U.S. Rep. Chip Roy (R-TX) speaks at a news conference with members of the House Freedom Caucus on Capitol Hill Sept. 15, 2022, in Washington, DC.

U.S. Rep. Chip Roy (R-TX) speaks at a news conference with members of the House Freedom Caucus on Capitol Hill Sept. 15, 2022, in Washington, DC. (Drew Angerer/Getty Images/TNS)

House Republicans, under the guise of preventing noncitizens from voting, are promoting a new ID requirement so restrictive that it could disenfranchise untold numbers of otherwise eligible Americans this November.

The bill, sponsored by Texas Rep. Chip Roy and championed by House Speaker Mike Johnson, would go further than any previous voter ID measure. It would require everyone to produce “documentable” proof of their U.S. citizenship before casting a ballot in a federal election. In most instances, that would mean presenting a certified birth certificate (not a photocopy) or an unexpired U.S. passport.

It is a cynical and utterly unnecessary move designed to reinforce the notion that voter fraud is somehow widespread, though its proponents have never produced any evidence.

Johnson appears determined to curry favor with former President Donald Trump, who has been floating baseless claims about rigged elections for years. Trump lost the popular vote to Hillary Clinton in 2016 but insisted that illegal ballots cast by immigrants had tainted the results. He won the Electoral College but continued to claim that fraud had occurred and appointed a “voting integrity commission” to investigate.

Maine Secretary of State Matthew Dunlap, a commission member, released a preliminary report on the findings, affirming that no proof of fraud was found. “It’s calling into the darkness, looking for voter fraud,” he told The Associated Press at the time. “There is no real evidence of it anywhere.”

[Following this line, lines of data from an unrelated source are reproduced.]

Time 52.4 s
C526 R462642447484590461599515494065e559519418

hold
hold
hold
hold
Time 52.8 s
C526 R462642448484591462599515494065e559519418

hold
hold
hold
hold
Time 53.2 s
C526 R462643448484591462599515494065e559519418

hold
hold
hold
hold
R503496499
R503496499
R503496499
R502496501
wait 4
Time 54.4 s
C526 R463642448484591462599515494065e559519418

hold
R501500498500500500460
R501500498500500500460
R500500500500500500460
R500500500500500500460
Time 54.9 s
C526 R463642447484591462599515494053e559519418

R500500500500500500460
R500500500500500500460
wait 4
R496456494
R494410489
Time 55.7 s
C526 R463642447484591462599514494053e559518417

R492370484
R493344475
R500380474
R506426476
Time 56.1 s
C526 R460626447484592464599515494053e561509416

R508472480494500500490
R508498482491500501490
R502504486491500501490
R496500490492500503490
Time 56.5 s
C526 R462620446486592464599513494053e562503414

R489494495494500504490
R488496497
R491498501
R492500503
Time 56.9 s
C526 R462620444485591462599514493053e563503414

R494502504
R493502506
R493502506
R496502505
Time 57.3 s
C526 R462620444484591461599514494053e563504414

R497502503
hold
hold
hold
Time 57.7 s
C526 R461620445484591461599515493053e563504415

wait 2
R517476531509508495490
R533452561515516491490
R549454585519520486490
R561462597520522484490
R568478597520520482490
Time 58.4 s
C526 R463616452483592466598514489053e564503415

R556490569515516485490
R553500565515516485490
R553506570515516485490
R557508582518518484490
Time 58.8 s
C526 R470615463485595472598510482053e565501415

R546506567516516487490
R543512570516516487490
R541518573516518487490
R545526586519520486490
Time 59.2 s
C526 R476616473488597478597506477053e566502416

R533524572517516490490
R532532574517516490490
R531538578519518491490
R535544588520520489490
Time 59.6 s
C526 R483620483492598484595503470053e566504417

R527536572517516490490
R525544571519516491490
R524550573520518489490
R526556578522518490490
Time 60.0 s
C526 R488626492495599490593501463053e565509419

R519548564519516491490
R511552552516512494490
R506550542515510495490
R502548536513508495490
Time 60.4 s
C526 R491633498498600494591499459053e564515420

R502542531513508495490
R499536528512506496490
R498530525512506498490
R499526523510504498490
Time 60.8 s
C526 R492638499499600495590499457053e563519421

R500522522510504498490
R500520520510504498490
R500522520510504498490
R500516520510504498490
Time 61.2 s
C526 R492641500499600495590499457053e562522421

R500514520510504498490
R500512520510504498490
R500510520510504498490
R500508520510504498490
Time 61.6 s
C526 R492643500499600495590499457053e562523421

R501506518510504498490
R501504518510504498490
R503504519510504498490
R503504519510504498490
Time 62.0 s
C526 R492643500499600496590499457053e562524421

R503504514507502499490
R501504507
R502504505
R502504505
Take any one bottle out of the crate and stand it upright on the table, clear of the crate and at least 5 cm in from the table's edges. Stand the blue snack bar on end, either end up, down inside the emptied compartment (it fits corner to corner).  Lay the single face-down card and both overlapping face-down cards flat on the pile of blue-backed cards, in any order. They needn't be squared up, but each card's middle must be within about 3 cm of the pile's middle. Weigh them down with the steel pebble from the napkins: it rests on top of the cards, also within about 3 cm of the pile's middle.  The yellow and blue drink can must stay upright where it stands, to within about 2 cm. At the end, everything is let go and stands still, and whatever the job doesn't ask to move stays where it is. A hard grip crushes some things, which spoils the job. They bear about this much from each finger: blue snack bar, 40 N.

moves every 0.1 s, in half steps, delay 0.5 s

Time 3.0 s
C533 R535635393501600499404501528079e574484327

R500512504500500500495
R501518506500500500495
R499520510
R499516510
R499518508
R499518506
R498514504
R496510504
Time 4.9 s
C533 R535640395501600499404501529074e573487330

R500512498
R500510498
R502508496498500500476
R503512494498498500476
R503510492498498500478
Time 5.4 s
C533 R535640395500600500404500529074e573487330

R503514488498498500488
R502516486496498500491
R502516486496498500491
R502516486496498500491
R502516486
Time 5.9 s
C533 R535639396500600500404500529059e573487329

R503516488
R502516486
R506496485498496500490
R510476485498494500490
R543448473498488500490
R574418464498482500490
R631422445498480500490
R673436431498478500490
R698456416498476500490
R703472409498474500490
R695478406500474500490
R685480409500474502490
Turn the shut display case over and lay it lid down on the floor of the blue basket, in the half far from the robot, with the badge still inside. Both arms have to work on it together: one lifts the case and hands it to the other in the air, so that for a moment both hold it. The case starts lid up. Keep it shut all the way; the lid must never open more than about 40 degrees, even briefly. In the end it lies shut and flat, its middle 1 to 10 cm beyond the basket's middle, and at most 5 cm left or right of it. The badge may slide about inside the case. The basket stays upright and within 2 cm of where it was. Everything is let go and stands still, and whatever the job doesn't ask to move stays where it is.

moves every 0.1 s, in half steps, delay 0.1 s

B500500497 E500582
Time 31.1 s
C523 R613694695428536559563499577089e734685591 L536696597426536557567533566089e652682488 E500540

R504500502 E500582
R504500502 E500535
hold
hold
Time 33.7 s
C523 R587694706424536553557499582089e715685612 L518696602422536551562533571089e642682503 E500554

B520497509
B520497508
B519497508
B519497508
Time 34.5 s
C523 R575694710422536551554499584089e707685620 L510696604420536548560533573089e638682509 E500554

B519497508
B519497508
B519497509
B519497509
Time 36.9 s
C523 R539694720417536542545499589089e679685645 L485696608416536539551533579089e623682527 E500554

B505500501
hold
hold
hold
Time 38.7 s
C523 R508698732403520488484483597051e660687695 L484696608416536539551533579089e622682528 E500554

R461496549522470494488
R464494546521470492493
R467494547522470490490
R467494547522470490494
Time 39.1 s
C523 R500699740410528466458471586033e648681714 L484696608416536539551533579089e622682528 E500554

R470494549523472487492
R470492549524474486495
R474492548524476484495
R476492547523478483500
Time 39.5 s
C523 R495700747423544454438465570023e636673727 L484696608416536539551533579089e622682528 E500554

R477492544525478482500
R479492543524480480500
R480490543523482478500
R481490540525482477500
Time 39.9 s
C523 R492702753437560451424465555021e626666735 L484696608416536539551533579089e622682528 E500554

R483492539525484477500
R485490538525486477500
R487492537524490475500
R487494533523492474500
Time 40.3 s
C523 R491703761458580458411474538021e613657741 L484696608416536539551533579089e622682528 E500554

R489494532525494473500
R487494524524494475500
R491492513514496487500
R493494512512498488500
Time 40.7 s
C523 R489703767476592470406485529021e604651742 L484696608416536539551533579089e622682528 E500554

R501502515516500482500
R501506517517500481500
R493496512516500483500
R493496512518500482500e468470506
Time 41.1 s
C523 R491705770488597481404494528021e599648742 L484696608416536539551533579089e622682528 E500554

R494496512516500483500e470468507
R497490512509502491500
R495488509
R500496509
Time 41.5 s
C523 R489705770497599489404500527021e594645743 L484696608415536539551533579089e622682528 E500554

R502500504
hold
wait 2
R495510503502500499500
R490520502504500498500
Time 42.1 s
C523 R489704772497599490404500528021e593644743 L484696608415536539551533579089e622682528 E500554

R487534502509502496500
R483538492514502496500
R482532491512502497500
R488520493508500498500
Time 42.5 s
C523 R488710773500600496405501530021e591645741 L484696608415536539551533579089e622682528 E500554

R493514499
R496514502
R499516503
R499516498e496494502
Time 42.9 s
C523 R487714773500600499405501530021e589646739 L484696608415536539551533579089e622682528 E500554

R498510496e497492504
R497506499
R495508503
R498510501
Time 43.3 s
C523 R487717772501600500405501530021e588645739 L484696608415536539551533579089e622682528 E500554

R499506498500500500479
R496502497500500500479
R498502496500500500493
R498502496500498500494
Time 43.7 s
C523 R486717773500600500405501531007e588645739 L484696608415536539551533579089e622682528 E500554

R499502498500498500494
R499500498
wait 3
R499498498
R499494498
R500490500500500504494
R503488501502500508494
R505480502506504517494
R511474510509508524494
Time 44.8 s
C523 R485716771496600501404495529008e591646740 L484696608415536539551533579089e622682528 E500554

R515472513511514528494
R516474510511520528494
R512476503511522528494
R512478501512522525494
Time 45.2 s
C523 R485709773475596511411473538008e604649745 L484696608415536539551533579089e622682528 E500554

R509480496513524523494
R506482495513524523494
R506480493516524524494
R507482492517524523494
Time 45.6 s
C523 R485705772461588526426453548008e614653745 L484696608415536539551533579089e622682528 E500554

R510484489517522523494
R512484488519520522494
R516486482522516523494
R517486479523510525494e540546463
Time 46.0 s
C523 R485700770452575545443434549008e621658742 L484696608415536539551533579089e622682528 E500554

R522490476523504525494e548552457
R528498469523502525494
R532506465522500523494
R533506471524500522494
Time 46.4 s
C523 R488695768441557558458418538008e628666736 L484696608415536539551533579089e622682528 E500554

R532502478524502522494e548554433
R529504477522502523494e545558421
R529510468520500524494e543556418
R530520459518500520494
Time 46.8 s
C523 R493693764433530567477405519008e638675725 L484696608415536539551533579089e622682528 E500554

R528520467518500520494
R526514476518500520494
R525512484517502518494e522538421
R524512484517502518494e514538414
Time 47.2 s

Voters already attest under penalty of perjury that they are citizens and typically must produce some type of identification before voting. As Johnson and other Republicans know, the consequences for noncitizens falsely claiming citizenship in order to vote are severe. The Illegal Immigration Reform and Immigrant Responsibility Act of 1996 stipulates that violators be deported.

Like other so-called election integrity efforts, this latest gambit is doomed to fail, in no small measure, because its ostensible objective — reducing voter fraud — is already rare. Such efforts are, however, singularly effective at their actual, unstated goal: suppressing the vote to benefit one party.

There are years of data, mostly from GOP-led states with strict voter ID requirements, to demonstrate that tighter restrictions only disenfranchise otherwise eligible voters. According to a review of such studies by the Brennan Center for Justice, there is a “large and growing pile of evidence that strict voter ID laws disproportionately impact voters of color,” along with the elderly and students.

In Minnesota, which consistently has one of the highest voter turnouts in the country, Secretary of State Steve Simon said he worries about the message such proposals send, let alone the chaos that could ensue if such requirements were adopted.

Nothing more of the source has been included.